Virtualization is a concept that has grown very rapidly in the last decade, especially amongst casual, home users. It makes sense, too, considering that the hardware available to the average user these days is capable of running multiple instances of an operating system with ease, even if you need a high-end machine for that. Also, the segregation of operating systems themselves has grown to a point where you do tend to want to try out the offerings of one, but don’t really want to switch your primary OS, where again virtualization comes to the rescue. The same concept has been trickling down to smartphones as well.
When we look at it from the perspective of evolution of computing, it only seems natural and logical; our daily drivers in technology are becoming smaller by the day (tablets, for instance, replacing traditional notebooks, especially the hybrids), and portable computing in the next “in” thing.
Seeing as how smartphones are no longer merely communication devices but so much more, there doesn’t seem to be a reason why they shouldn’t sport the ability to run multiple operating systems. The same concept has been there for a while in Android already, in the form of dual booting ROMs that allow you to imitate a multi-boot set up akin to desktops. Now, a team of students from St. Petersburg University of Russian Academy of Sciences in tandem with Parallels (a virtualization company) has demoed a video of Samsung’s Galaxy S II running two ROMs side by side, at the same time.

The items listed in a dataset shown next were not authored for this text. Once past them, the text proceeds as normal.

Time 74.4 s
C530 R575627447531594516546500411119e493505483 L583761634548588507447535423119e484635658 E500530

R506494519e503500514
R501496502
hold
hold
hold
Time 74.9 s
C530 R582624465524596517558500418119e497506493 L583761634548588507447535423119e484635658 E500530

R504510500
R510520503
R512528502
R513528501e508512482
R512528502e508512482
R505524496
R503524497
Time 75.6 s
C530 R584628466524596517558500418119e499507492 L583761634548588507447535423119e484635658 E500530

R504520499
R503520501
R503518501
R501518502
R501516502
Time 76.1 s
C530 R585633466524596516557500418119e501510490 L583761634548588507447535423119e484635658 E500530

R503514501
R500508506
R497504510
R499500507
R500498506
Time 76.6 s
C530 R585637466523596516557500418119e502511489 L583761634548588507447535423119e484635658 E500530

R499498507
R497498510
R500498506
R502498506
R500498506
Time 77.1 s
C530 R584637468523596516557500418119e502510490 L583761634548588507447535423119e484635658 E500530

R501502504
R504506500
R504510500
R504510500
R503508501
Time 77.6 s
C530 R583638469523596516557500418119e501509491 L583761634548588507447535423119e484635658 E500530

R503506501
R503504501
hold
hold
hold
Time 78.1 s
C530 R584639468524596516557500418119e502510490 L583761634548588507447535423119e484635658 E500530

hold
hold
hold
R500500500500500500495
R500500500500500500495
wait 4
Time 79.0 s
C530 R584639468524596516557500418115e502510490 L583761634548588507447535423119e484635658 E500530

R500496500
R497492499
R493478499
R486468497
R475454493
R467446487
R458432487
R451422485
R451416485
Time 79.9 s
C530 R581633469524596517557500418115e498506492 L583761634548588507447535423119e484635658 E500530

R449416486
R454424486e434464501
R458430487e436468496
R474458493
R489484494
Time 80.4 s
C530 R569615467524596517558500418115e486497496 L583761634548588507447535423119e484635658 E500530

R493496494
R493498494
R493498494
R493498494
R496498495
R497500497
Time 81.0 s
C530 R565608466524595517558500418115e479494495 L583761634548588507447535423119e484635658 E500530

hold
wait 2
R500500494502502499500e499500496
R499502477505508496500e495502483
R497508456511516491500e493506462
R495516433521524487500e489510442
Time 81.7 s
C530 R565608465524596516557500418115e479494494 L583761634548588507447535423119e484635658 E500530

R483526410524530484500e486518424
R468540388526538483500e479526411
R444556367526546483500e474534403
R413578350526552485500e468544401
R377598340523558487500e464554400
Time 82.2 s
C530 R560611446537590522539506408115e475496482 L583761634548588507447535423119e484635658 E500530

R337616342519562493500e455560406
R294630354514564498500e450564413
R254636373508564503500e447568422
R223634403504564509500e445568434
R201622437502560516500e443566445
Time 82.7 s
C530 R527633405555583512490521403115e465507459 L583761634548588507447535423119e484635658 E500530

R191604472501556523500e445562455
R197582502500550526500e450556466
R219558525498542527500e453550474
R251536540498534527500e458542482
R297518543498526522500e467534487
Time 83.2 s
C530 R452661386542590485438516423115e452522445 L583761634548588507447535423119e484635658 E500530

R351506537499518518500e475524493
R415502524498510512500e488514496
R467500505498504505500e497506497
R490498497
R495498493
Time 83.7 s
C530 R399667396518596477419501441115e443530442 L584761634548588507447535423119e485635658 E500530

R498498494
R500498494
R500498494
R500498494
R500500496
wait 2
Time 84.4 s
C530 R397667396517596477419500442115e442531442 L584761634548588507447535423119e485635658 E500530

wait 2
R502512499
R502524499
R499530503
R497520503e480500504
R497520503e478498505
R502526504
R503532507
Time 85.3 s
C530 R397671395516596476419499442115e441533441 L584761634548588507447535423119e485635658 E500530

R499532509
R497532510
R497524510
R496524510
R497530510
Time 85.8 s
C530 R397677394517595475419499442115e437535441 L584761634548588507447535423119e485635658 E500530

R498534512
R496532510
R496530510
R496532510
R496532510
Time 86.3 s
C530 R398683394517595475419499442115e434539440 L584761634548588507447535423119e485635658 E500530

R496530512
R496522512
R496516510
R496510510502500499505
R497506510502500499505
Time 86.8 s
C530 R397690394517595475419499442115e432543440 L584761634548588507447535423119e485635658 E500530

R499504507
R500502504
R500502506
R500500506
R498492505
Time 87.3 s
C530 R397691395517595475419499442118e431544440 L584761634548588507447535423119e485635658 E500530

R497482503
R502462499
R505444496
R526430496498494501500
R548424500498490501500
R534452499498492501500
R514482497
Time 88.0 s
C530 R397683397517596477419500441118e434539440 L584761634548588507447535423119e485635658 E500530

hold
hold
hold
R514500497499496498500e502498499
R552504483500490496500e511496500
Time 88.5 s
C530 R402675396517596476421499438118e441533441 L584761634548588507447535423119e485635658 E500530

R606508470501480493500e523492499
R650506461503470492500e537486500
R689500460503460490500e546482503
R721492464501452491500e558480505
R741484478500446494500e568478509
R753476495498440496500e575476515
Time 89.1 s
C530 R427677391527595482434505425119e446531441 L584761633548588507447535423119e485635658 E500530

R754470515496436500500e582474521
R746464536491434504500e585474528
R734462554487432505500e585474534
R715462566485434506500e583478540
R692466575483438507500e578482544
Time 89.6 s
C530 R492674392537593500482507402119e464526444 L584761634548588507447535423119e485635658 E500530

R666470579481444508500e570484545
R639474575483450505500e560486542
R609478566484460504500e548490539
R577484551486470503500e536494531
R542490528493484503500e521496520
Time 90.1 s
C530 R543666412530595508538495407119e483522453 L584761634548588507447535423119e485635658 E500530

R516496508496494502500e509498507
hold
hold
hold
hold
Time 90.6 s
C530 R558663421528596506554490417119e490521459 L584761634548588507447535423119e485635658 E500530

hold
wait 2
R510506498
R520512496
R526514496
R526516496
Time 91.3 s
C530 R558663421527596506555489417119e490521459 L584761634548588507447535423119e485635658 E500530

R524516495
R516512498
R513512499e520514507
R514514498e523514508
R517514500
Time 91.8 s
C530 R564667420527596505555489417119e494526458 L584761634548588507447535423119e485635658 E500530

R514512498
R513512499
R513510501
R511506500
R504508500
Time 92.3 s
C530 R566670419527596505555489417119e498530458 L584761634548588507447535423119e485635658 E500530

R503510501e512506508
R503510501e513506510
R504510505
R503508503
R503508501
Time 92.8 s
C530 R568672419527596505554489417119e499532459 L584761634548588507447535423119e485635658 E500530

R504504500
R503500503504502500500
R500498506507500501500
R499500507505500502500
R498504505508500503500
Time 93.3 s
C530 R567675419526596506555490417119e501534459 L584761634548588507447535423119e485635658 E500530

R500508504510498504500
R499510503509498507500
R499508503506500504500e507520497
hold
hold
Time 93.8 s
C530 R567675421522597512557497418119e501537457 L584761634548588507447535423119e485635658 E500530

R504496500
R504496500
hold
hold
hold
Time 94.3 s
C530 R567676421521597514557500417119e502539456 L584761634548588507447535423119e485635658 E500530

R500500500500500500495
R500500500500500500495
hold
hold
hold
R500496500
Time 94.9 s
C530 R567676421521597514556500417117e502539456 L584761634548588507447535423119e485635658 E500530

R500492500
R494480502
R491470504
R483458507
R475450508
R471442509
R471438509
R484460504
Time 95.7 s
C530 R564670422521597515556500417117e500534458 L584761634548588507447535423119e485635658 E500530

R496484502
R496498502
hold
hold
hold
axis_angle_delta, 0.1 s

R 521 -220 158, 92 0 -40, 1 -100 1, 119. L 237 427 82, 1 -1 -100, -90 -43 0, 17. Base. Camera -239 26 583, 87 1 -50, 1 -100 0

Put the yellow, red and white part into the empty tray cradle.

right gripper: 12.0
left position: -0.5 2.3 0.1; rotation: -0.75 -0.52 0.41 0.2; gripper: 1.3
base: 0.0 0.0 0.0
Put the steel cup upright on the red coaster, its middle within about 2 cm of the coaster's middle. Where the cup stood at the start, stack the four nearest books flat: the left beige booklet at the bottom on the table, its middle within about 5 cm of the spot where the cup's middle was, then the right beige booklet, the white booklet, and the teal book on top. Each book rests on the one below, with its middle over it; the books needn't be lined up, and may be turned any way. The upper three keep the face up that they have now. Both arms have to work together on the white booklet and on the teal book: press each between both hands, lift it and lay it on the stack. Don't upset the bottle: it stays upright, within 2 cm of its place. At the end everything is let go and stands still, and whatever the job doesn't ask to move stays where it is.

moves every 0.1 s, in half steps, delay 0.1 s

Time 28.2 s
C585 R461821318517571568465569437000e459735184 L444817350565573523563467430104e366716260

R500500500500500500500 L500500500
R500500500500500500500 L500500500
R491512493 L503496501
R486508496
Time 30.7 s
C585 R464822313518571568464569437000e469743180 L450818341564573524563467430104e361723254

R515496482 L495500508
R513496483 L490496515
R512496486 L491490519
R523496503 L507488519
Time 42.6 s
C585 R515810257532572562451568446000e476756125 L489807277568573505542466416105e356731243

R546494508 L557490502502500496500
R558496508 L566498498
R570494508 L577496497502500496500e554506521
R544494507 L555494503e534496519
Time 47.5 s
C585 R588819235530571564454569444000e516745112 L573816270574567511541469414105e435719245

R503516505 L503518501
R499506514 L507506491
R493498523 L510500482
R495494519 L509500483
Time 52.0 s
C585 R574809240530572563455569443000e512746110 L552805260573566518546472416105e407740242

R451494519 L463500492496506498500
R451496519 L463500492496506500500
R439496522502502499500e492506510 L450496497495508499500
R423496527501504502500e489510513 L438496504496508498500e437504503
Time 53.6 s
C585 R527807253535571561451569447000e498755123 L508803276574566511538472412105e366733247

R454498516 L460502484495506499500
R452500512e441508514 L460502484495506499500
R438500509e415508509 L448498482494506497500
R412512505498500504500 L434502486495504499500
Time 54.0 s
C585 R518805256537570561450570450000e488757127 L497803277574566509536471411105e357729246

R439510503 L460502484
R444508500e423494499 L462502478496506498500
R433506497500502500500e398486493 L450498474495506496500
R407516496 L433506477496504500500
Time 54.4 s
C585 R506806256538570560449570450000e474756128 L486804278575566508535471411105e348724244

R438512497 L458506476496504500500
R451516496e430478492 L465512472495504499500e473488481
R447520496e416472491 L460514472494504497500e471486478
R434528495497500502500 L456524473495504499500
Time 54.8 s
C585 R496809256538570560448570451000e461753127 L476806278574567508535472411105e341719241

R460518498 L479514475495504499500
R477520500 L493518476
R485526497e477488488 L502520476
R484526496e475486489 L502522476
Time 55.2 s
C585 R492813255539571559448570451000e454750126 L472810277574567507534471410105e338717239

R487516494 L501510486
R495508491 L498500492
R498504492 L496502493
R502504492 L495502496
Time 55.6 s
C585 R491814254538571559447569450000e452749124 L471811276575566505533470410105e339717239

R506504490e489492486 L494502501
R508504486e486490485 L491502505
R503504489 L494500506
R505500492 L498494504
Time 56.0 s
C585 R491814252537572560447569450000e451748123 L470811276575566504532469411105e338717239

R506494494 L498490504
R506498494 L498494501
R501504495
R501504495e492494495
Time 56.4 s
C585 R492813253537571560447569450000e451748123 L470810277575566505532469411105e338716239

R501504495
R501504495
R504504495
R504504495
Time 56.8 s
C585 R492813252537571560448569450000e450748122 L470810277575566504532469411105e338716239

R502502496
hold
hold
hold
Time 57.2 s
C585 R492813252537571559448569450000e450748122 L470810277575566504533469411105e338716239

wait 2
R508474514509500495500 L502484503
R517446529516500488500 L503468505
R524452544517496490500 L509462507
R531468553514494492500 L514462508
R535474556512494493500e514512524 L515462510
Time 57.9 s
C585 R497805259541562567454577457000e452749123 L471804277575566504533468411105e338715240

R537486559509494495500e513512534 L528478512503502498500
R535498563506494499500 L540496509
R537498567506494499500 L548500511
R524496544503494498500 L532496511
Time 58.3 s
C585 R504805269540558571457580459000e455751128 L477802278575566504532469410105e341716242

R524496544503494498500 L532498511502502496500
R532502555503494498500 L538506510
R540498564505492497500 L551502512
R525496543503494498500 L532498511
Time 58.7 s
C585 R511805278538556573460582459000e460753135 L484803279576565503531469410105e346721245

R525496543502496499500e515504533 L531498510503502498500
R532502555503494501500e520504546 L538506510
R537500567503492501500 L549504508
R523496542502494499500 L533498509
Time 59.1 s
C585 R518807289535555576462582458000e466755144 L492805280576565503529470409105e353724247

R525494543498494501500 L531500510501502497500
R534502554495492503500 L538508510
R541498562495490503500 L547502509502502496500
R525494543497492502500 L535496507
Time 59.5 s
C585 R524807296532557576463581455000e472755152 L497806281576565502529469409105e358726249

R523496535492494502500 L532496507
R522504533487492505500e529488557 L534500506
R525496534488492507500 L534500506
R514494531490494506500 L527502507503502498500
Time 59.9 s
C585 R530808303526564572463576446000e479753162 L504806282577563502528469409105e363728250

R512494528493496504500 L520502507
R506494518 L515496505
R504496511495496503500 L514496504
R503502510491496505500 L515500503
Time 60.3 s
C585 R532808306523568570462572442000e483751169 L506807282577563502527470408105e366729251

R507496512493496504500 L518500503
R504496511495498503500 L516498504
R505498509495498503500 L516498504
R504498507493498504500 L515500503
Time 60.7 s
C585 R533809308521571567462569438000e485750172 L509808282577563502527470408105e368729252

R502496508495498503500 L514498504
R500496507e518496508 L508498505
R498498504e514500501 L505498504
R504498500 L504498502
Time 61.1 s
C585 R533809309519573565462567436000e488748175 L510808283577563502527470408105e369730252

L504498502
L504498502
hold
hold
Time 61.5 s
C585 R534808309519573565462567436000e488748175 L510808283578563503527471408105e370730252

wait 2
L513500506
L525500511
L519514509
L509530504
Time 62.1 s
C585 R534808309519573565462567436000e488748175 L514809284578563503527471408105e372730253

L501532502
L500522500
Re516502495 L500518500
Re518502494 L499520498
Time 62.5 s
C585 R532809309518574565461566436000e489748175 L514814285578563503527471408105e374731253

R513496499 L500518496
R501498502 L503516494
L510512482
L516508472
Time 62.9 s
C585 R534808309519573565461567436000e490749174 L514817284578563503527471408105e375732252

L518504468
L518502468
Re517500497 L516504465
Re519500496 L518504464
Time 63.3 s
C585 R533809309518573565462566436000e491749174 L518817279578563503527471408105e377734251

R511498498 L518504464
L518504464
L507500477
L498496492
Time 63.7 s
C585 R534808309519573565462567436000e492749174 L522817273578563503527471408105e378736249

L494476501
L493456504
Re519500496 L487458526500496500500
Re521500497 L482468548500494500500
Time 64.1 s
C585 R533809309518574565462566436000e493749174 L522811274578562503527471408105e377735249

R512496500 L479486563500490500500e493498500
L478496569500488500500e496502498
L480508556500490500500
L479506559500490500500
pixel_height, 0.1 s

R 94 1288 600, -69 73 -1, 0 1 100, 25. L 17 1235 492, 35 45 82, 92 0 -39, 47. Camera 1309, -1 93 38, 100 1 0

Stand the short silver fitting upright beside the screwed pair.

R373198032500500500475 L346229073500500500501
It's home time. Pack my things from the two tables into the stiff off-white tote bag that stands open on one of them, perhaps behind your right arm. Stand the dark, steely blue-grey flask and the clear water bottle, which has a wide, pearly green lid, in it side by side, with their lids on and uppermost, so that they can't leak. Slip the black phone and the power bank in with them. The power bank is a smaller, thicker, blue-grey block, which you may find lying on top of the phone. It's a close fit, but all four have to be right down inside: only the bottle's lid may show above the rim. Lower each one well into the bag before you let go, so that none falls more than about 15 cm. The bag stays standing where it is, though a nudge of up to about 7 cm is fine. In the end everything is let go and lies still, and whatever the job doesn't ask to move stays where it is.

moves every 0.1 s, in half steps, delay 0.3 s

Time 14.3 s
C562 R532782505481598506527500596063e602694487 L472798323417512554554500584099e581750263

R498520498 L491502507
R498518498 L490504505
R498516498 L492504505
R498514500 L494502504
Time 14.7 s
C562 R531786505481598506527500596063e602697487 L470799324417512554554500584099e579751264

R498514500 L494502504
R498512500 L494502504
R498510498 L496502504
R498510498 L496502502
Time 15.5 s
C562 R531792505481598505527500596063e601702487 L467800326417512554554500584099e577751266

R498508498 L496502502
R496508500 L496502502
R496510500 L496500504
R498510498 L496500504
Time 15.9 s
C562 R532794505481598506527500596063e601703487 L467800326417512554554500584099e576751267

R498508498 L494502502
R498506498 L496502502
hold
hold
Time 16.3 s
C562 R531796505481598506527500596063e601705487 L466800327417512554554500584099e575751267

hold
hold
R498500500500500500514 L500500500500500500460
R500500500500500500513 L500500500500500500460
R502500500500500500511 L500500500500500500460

Originally posted on the Russian blog Rozetked.ru, the video shows that the device is running two instances of Android at the same time, which can be interchanged on the fly. What’s more, the hardware resources are shared between the two, evident from the fact that they switch to the second while continuing to play music from the first. The hardware performance seems pretty decent, while the team behind the project claims only 10% hit to battery life by running two instances simultaneously. They also claim that with the GS II’s 1GB of RAM, memory is sufficient for both the ROMs to continue running side by side.
Whilst the concept is truly exciting and first of its kind, it has to be understood that it’s in very experimental stages, and it may be a long time before it becomes available to the casual user, if ever. Even so, there might be hard to find practical uses for such a virtualized environment. While great for developers and ROM testers, an average user might be left questioning why they would want to subject their device to this treatment when they don’t really have a usage scenario for this. Nevertheless, the concept is intriguing, and we’ll definitely keep a keen eye out for the development on this one.